TensorFlow is a framework for machine and deep learning. It provides official Python and C++ language bindings, but this article focuses on the Python API. It supports CPU and GPU execution for single-node and multi-node systems.

General

To learn how to use TensorFlow take a look at the official guide and tutorials.

Setup

For general setup of the Python environment consult the instructions from Machine and Deep Learning Frameworks. TensorFlow can then be installed via pip or conda.

The native TensorFlow package only supports NVDIA GPUs, but AMD is providing a ROCM-enabled version to be used with AMD GPUs [1].

NOTE: Often, HPC centers also provide optimized, pre-defined Apptainer or Docker containers that already contain all required packages. In that case, users do not need to create their own separate virtual environment but can conveniently use the container for execution.

Building models

Building machine-learning models can be done from scratch or by using high-level APIs like Keras This offers many ways to implement a wide range of machine-learning algorithms and models. This article omits code examples of how to build models in TensorFlow to avoid duplication of already existing guides and recommends using the official tutorials.

Model training

Training a model with TensorFlow includes multiple steps:

deciding on the type of training: single device or distributed; CPU or GPU
define or load the model to be trained
load and pre-process your dataset
if applicable, choose and setup the distribution strategy

These steps will be explained in detail in a following example based on the MNIST dataset of handwritten digits to train a neural network that performs image classification. This assumes familiarity with the concepts of machine learning and neural networks.

Defining a model

The following code defines a neural network using Keras.

import tensorflow as tf

model = tf.keras.Sequential([
            tf.keras.layers.InputLayer(input_shape=(28, 28)),
            tf.keras.layers.Reshape(target_shape=(28, 28, 1)),
            tf.keras.layers.Conv2D(32, 3, activation='relu'),
            tf.keras.layers.Flatten(),
            tf.keras.layers.Dense(128, activation='relu'),
            tf.keras.layers.Dense(10)
        ])

opt = tf.keras.optimizers.Adadelta(0.015 * hvd.size())
model.compile(
    loss=tf.keras.losses.SparseCategoricalCrossentropy(from_logits=True),
    optimizer=opt,
    metrics=['accuracy'])

Loading the dataset

Now a dataset needs to be loaded. In this case this includes defining transformations for the training data, loading the MNIST dataset, applying shuffling on the samples and packing them into batches of 64 samples.
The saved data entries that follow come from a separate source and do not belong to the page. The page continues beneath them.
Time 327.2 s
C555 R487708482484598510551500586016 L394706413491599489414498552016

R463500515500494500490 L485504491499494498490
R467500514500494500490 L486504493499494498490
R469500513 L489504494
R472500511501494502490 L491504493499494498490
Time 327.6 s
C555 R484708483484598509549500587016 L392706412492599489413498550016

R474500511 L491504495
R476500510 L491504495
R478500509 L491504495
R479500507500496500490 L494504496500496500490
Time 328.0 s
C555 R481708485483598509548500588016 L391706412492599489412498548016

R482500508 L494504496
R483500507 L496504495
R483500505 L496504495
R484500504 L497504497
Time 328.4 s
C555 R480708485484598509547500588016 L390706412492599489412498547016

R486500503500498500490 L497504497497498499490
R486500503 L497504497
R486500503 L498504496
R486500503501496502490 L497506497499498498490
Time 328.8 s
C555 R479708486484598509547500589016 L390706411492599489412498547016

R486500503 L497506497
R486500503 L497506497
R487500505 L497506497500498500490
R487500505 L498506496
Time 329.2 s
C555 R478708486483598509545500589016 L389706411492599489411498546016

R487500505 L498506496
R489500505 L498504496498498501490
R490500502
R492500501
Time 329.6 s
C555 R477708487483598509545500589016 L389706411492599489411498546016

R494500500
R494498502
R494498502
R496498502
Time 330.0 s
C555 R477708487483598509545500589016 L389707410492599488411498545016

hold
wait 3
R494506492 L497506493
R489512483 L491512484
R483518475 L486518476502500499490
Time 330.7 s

(x_train, y_train), _ = tf.keras.datasets.mnist.load_data()
x_train = x_train / np.float32(255)
y_train = y_train.astype(np.int64)
train_dataset = tf.data.Dataset.from_tensor_slices((x_train, y_train)).shuffle(60000).repeat().batch(64)

Training the model

The model is then trained for 10 epochs by calling a high-level Keras function on the model. This removes the need of writing a custom training loop for simpler models.

model.fit(train_dataset, epochs=10, steps_per_epoch=70)

Distributed training

Depending on the system and the available hardware distributed training may require more considerations than simple single device training.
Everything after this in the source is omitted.